Chavah Efron placed her bag on the table. ‘I’m hungry,’ she said. ‘Go fetch some food. And wine. Red.’

She looked around, pulled one of the two chairs up to the small wooden table, brushed away the dust with her arm.

‘Red,’ she said again.

* * *

They followed the muddy tracks through the bare trees in the wood, then marched to the brow of the hill. The day was failing, street lights coming on all over Florence as they watched; lines of illumination marching down the avenues, worming their way through the narrow alleys in the city centre, along the banks of the Arno.

‘This isn’t a job for two men and a girl,’ Luca Cassini grumbled.

‘Am I a girl now?’ Julia Wellbeloved asked as she clambered through a thicket of brambles, following Fratelli who walked head down, eyes on the ground.

‘Stop being picky, will you?’ Cassini retorted. ‘You know what I mean. We ought to have a team with some proper lanterns. And dogs.’

They said nothing.

‘I’m not leaving that poor thing of theirs here, by the way,’ he added. ‘Whatever happens…’

‘Kindly shut up about the dog and look around you,’ Fratelli demanded.

He’d come to a halt by the side of a saucer-shaped crater. A little like the mouth of an ancient dwarf volcano, filled with the same ragged, untidy scrub they’d walked through most of the way. But when Fratelli turned his torch on the branches below them, flashes of blue were visible. Plastic, by the looks of it.

‘What do you see, Luca?’ he asked.

‘Does teacher ever knock off for supper?’

‘No. Talk to me.’

Cassini and Julia strode to the rim of the indentation.

‘Muddy footprints,’ the young officer said.

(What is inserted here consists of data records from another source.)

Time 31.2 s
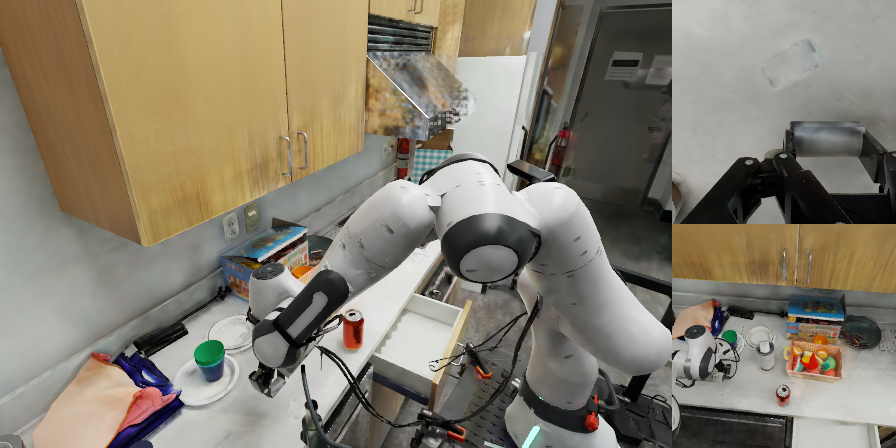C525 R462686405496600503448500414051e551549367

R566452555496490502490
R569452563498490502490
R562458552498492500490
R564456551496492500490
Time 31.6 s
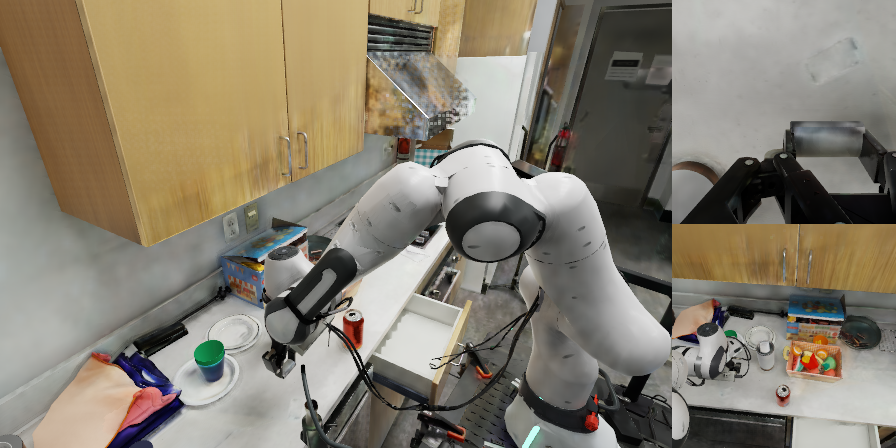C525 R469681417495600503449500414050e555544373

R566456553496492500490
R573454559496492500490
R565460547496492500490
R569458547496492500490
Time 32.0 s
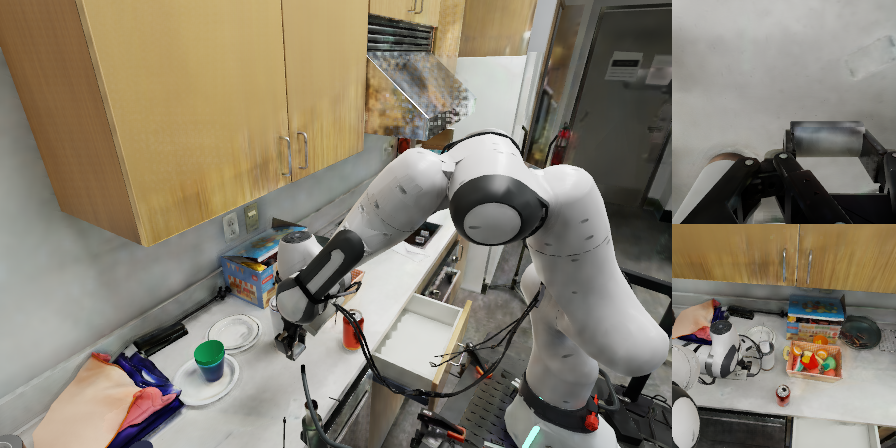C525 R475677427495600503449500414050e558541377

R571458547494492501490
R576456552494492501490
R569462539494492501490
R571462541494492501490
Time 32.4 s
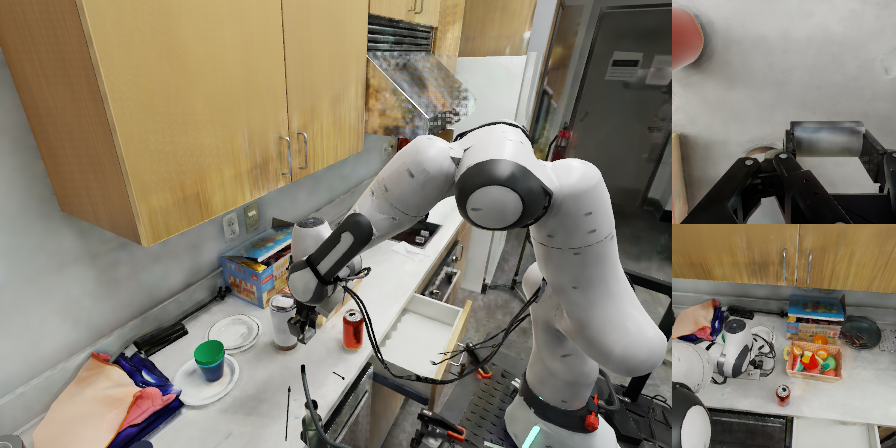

‘Something’s hidden there,’ Julia added. ‘Underneath sheets, or something. They put those branches over them. Judging by the footprints, they did it just this afternoon.’

Fratelli put one leg over the edge then scrambled down the side, staying clear of the slippery muddy tracks someone had left earlier. The two others followed. By the time they got there, he was throwing broken branches out of the way.